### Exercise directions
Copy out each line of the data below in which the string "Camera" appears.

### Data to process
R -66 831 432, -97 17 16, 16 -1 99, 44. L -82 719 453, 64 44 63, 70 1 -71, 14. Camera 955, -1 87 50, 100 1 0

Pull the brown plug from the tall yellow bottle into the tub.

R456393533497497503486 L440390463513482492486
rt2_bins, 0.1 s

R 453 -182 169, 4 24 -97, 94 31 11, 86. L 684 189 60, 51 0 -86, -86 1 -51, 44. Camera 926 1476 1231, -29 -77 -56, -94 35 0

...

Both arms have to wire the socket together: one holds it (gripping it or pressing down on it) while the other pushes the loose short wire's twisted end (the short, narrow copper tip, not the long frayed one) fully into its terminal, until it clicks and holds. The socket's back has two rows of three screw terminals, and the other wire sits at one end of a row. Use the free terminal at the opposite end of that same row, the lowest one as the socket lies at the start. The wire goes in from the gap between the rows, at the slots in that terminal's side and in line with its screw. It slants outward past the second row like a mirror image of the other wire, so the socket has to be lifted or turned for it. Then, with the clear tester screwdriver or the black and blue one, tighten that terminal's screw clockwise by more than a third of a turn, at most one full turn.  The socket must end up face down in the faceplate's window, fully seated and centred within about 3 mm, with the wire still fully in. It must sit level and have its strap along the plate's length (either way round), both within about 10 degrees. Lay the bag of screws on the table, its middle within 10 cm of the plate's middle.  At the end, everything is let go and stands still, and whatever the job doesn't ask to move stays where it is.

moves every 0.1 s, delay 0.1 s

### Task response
R -66 831 432, -97 17 16, 16 -1 99, 44. L -82 719 453, 64 44 63, 70 1 -71, 14. Camera 955, -1 87 50, 100 1 0
R 453 -182 169, 4 24 -97, 94 31 11, 86. L 684 189 60, 51 0 -86, -86 1 -51, 44. Camera 926 1476 1231, -29 -77 -56, -94 35 0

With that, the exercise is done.